散点图通常用来刻画两个连续变量之间的关系,是论文中一种常见图形,同时在散点图的绘制过程中,通常会加入变量间的拟合曲线来进一步对变量间的关系进行预测。本文以两个变量间的基础散点图为例,展示散点图及添加回归拟合曲线的基本过程,同时对分组、分面以及连续变量等不同类型的散点图进行扩展,以丰富散点图的表达形式,主要内容参考Winston Chang所著的《R数据可视化手册》(第二版)[1]。
加载package与数据准备
以gcookbook包中的heightweight数据集为例绘制散点图与散点图拟合曲线,该数据集为一组学生的性别、身高、体重等方面的数据。在绘图前,应安装与加载gcookbook、ggplot2、ggthemes三个相关的package。
#install.packages("gcookbook")
#install.packages("ggplot2")
#install.packages("ggthemes")
library(gcookbook)
library(ggplot2)
library(ggthemes)
head(heightweight) #学生身高体重数据集
# sex ageYear ageMonth heightIn weightLb
#1 f 11.92 143 56.3 85.0
#2 f 12.92 155 62.3 105.0
#3 f 12.75 153 63.3 108.0
#4 f 13.42 161 59.0 92.0
#5 f 15.92 191 62.5 112.5
#6 f 14.25 171 62.5 112.0
str(heightweight)
#'data.frame': 236 obs. of 5 variables:
# $ sex : Factor w/ 2 levels "f","m": 1 1 1 1 1 1 1 1 1 1 ...
# $ ageYear : num 11.9 12.9 12.8 13.4 15.9 ...
# $ ageMonth: int 143 155 153 161 191 171 185 142 160 140 ...
# $ heightIn: num 56.3 62.3 63.3 59 62.5 62.5 59 56.5 62 53.8 ...
# $ weightLb: num 85 105 108 92 112 ...
1、基础散点图
使用heightweight数据集中的ageYear与heightIn变量绘制散点图。
1.1 基础图形
ggplot(heightweight, aes(x = ageYear, y = heightIn)) +
geom_point()
1.2 添加回归拟合曲线
默认的回归拟合曲线方程为loess(局部加权回归)。如果需要修改为线性回归方程,可以在geom_smooth() 中添加method = lm来对回归拟合曲线的方程进行修改。
ggplot(heightweight, aes(x = ageYear, y = heightIn)) +
geom_point() +
geom_smooth()
1.3 进一步修饰
对散点图中点的大小、颜色、形状、回归拟合曲线、x轴与y轴的刻度、标签及轴标题、图标题、主题等进一步修饰。
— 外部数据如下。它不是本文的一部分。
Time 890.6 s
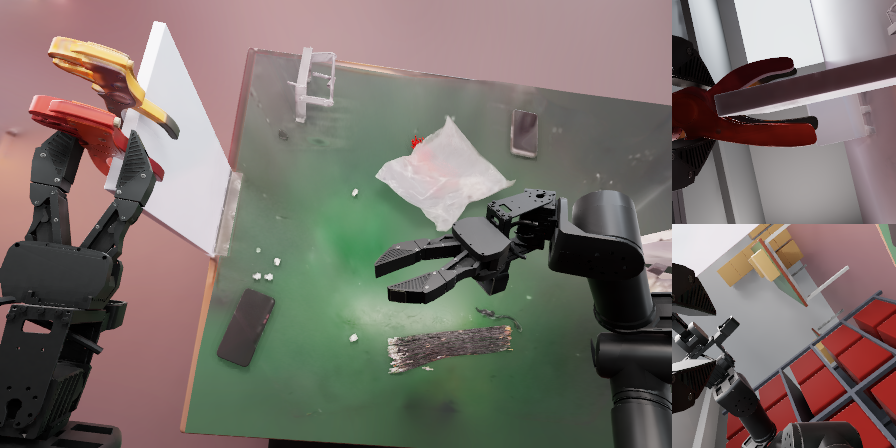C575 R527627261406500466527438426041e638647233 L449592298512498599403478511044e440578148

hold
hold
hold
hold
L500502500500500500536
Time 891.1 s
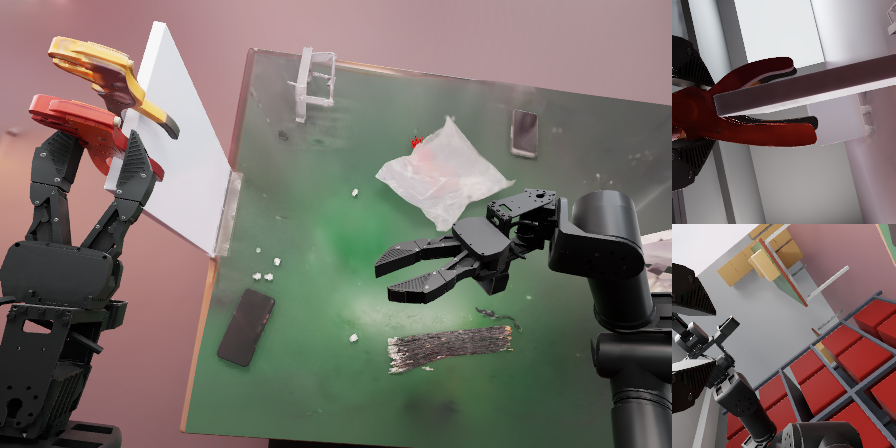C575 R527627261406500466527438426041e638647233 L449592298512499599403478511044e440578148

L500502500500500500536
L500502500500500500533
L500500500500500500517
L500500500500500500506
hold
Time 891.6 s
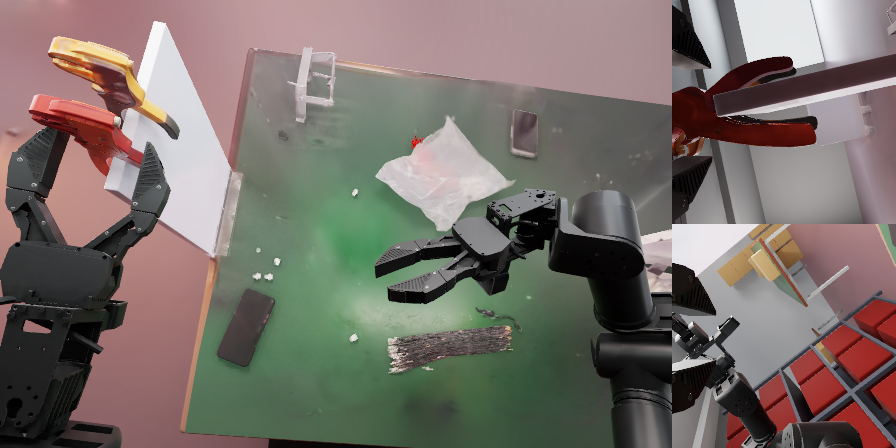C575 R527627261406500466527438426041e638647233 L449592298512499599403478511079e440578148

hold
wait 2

ggplot(heightweight, aes(x = ageYear, y = heightIn)) + #映射
geom_point(shape = 21, color = "black", fill = "lightblue", size = 3) + #调整散点图
geom_smooth(method = lm, se = TRUE, color = "black", fill = "grey") + #添加回归曲线
scale_y_continuous(limits = c(50,75), breaks = seq(50,75,5)) + #调整y轴标签范围及刻度
scale_x_continuous(limits = c(11,18), breaks = seq(11,18,1)) +#调整x轴标签范围及刻度
labs(x = "age", y = "height", title = "scatterplot", caption = "Sorce:gcookbook") + #轴标题及图标题设置
theme_few() + #主题
theme(plot.title = element_text(hjust = 0.5, size = 16), #调整图标题文本
plot.caption = element_text(size = 12), #调整caption文本
axis.text = element_text(size = 12), #调整轴标签文本
axis.title = element_text(size = 15)) #调整轴标题文本
2、分组散点图
2.1 基础图形
以sex为分组变量,使用color与shape对其进行映射,以此绘制分组散点图。
ggplot(heightweight, aes(x = ageYear, y = heightIn, color = sex, shape = sex)) +
geom_point()
2.2 添加回归拟合曲线
使用线性回归 (lm) 方法添加回归拟合曲线。
ggplot(heightweight, aes(x = ageYear, y = heightIn, color = sex, shape = sex)) +
geom_point() +
geom_smooth(method = lm)
2.3 进一步修饰
对散点图的颜色、大小进行调整,对回归拟合曲线的颜色、置信域进行调整,对轴标题、图标题及绘图主题等进行调整。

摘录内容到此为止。